Global femicide is a complex issue, and one that the public doesn’t know (or, perhaps, care enough) about. Why do you think this is?
What a big question without easy answers. In a nutshell, the oppression of women, especially women of color, has long been normalized in our society. There are systems in place — economic, geographic, social, political and more — that normalize the lack of awareness and response to violence against women, internationally. Global femicide continues mostly undocumented, silenced, and perpetuated because society fails to see the humanity of women and femmes.
What are your thoughts on possible solutions?

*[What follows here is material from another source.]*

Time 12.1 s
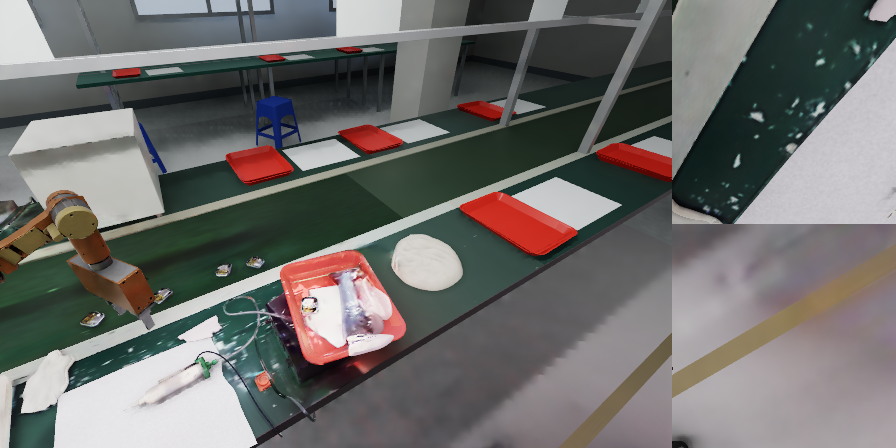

It would take generations to undo the hundreds of years of misogyny that allows global femicide to be normalized and a part of everyday life. I’m not sure how to solve the systemic issue itself, nor is that something the play is trying to do. However, interpersonal change can occur when one experiences a live performance that showcases a point of view or perspective not like our own. La Ruta cannot end global femicide. But it can begin a discussion where one might not ordinarily occur, and seeing Mexican women in all their nuance and complexity on stage combatting stereotypes one often sees in plays, television shows, and a film is a crucial place to start.

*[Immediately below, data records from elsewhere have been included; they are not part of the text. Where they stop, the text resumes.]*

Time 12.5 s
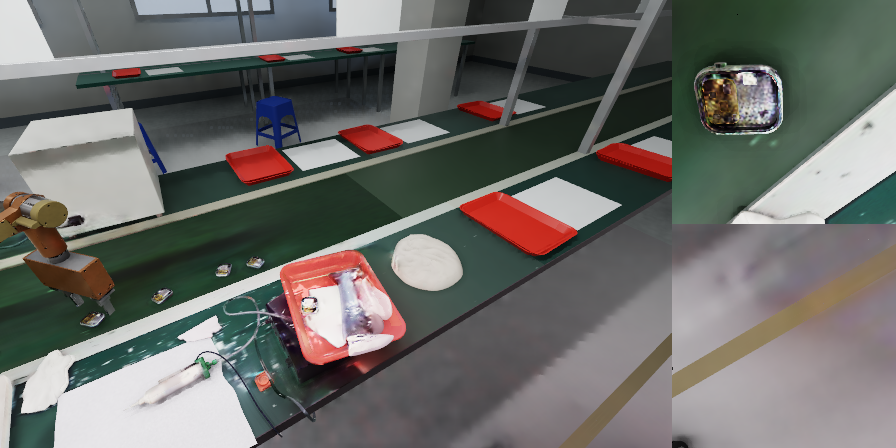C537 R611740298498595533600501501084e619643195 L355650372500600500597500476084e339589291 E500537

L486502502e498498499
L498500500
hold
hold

What are you hoping audiences will take away from this play?
Every single woman in this play is based on a real person. And although some names have been changed for their protection, the violence they face and their resilience has not. I want the audience to not only see the tragedy that the women of Juarez face, but their ability to endure and find empowerment within their circumstances, as well. And how the issues women in Juarez are facing are not far removed from issues women are facing in America and all over the world.
What is the biggest revelation in the play?
Without giving too much away, I think that audiences will be surprised at how the outside forces that allow the murder of the women in Juarez are really embedded in the day-to-day lives of these women.
La Ruta runs through Jan. 27, 2019, at Chicago’s Steppenwolf Theater, 1650 N. Halsted Street.